Limitations of our study can stem from the source datasets. For example, autism datasets such as Sfari tend to contain data from clinical populations, and thus they could exclude individuals with mild levels of autism. Therefore, our models could also be biased towards severe autism levels. Another potential source for bias is the under-representation of certain groups such as minority groups from the datasets. This could affect the classification accuracy of models when it comes to those populations. The benefits of our approach include the ability for early identification and intervention. In the case of autism, such early interventions can improve therapy outcomes.
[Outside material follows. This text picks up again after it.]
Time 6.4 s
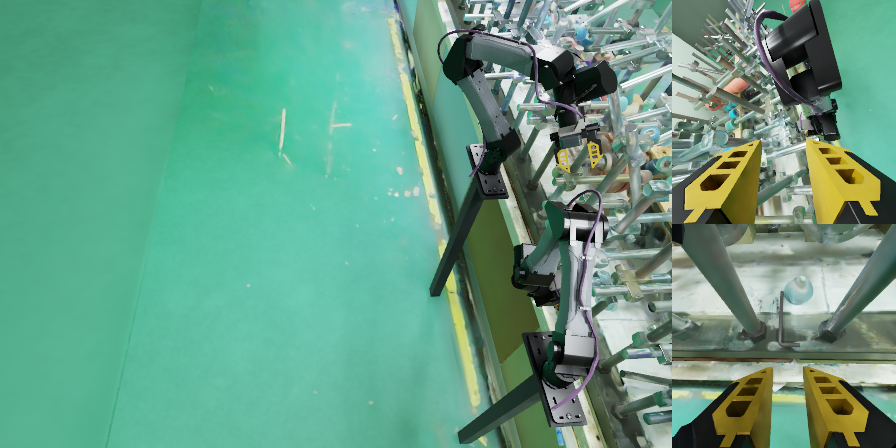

Research has shown that involving pediatricians as initial diagnosticians in multidisciplinary evaluations for young children with ASD [
51]. The biomarkers identified by our method could be used alongside other behavioral and brain imaging techniques as a comprehensive early diagnosis workflow. Since our method has good explainability through predictive features and t-SNE visualizations, it gives confidence to doctors and patients when used in a diagnostic setting.
Our method also holds promise for targeted therapeutic interventions for individuals with autism. Precision medicine approaches can be developed to target underlying genetic mechanisms contributing to ASD. This may include pharmacological interventions aimed at modulating neurotransmitter systems or gene therapy strategies to correct genetic abnormalities.